2008年01月01日

トラック島慰霊の旅 1 平成20年1月23日

トラック諸島 慰霊の旅


慰霊の前日から、書くことにする。


朝から、横浜には、雪が降った。それは、十時頃まで、続いた。

しかし、寒さは、いつもより、感じない。それよりも、切なさと、悲しみが、心を覆う。


これは、思い出のせいだろうとか、思った。

札幌から、こちらに、内地に出て、十二年目を、向かえる。

ホームシックであろうか。

だが、雪深い、北海道には、戻りたくないのである。

雪の無い、冬の生活に慣れて、心地よく過ごしている。


何故、悲しいのか、切ないのか。


明日、トラック諸島に向かうのである。

グアムで、乗り返して、翌朝、チューク島に着く。

時間が無いので、すぐに、現地の漁師さんを見つけて、海上慰霊の話をつけなければならない。丸一日のみが、与えられた時間である。

一日のうちに、すべての、追悼慰霊の行為を終えるべく、即座に行動しなければならない。


サイパンの時もそうだが、観光地化された、場所に行くという、趣味も、楽しみも、無い。また、見出さない。

そんな暇は、無い。


確かに、バリ島や、タイのチェンマイに行くと、日常の瑣末な、出来事から離れて、自由な時間が出来る。それは、大変、心地よいものだが、観光地に行き、遊びたいという感覚は無い。


私には、何も魅力がないのである。

旅の目的が無いものは、全く、興味が無い。


トラック諸島も、慰霊の一点のみ。


バリ島で、トラック諸島に出かけたという、一人の女性に、話を聞くことが出来たが、それは、現地の様子であり、ダイビングの観光客が多く、食べ物は、不味いということだけだった。そして、すべて、ドルであるということ。


現地の人の様子は、それでは、解らない。

島には、ホテルが、二つのみ。

別の島には、ホテルのような、宿泊施設があるのだろうが、そんなに、移動している時間はない。


出発前日の、悲しみと、切なさの理由は、ただ、慰霊する人々の声なき声を、感じているのではと、思うようになった。

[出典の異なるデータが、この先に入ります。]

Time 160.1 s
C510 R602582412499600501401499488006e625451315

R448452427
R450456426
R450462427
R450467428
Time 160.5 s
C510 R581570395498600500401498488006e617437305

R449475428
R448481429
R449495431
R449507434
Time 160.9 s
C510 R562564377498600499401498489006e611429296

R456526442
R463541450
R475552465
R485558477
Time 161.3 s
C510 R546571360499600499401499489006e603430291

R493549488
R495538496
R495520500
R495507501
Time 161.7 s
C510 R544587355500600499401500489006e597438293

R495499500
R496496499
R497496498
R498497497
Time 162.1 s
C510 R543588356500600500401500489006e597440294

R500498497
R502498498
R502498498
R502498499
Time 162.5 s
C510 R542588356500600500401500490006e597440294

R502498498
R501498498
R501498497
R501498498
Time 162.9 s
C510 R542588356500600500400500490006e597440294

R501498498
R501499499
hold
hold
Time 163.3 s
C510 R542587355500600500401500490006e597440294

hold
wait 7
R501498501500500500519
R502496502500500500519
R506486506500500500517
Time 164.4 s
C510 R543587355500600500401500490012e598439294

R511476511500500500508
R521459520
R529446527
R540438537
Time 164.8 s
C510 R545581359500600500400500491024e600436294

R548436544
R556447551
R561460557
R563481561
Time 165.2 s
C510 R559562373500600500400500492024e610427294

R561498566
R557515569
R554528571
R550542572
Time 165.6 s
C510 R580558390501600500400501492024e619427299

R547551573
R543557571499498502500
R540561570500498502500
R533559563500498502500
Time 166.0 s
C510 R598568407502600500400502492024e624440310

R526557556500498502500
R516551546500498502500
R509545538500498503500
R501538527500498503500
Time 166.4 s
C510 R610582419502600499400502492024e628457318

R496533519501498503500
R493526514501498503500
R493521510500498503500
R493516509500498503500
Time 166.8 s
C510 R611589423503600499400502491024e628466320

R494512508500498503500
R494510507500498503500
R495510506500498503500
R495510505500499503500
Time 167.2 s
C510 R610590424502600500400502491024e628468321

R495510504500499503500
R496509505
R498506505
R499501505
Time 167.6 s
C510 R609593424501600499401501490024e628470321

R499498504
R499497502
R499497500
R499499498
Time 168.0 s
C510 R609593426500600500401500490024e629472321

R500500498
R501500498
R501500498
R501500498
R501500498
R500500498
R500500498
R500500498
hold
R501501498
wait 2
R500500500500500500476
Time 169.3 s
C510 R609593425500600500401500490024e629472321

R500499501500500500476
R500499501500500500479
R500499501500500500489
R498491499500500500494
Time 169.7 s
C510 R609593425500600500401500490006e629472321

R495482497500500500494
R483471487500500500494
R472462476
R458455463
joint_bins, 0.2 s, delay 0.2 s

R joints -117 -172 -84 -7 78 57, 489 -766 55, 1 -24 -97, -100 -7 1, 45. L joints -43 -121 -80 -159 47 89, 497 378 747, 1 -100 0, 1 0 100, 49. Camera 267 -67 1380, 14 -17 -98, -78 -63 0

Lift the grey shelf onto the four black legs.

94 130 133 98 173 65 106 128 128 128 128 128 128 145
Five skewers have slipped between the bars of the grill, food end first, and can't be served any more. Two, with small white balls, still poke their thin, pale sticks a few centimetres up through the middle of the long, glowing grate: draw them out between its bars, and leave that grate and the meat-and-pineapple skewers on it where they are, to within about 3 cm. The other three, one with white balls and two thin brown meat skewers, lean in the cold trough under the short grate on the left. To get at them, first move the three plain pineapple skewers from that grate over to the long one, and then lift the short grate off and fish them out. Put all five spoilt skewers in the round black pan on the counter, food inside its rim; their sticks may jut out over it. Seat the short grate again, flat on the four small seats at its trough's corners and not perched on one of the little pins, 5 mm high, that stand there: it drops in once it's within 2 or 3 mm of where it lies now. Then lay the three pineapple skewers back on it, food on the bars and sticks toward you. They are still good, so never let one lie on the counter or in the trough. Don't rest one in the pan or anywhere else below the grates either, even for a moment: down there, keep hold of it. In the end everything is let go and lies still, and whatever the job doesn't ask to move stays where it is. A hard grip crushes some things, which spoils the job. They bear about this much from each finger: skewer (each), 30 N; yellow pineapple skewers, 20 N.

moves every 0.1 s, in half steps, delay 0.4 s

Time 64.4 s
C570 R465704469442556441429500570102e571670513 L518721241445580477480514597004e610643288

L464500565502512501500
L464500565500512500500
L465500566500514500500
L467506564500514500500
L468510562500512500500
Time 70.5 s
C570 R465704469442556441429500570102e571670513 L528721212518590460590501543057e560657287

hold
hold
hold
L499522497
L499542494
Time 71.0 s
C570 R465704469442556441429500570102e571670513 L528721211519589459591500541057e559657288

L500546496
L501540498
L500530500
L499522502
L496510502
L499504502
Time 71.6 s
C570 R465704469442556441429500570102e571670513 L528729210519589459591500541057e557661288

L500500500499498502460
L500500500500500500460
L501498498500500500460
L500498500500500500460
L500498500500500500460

月末の、支払い等のこともあるが、部屋から出ることさえ、億劫になる。

兎に角、胸が沈むのである。

心が、沈むのである。


戦争で、死ぬということは、何か。


そして、生きるということは、何か。


様々な、思想、哲学等、また、戦争肯定の思想もあり、その理屈も、知るものだが、矢張り、納得出来ないのである。

何故、戦争で、死ぬことになるのか。


誰のために。

彼らは、国のためにと、命を捧げたが、その国とは、誰か。

愛する、家族や恋人、友人、その他、縁する多くの人が住む国、日本のために、死ぬと、心に決めて、死ぬために、出掛けたのである。


それが、私だったらと、考えて、思考停止になる。


国の命令で、戦地に行け、そして、死ねと、言われて、さて、どうするのだろうか。

あまりにも、不本意で、不合理で、滅茶苦茶な、命令である。


徴兵制を言うだけで、侃々諤々の議論が起こる、国、日本である。

それでは、戦争で命を捧げた人を、損した人だと、思うのだろうか。

もう、関係ないのだと、思うのだろうか。


あの、時代に生まれたことが、不幸だったと、その一言で、片付けられる問題だろうか。


口を開けば、戦争反対と、言うが、それでは、その反対するために、何をしているというのだろうか。

世界の状況を、鑑みて言うとは、思えないのである。


湾岸戦争も、イラク戦争も、実際に起こっている。


日本の周辺には、核兵器を持つ国が、取り巻いている。

いずれ、核兵器が、日本に、再投下されると、私が言うのは、根拠がある。

この、今の日本人の、無意識である。


もう、そんなことはないだろうという、おめでたい、信仰である。

世界で、唯一、被爆した日本に、再度あるわけがないだろうと。

違う。

だから、あるのである。

原爆投下されたという、事実がある。

一番、原爆投下しやすい国になっているのである。


経済大国第二位の日本という国は、最も、テロリストたちの、狙いやすい国である。そして、再投下は、世界中を、震撼とさせる。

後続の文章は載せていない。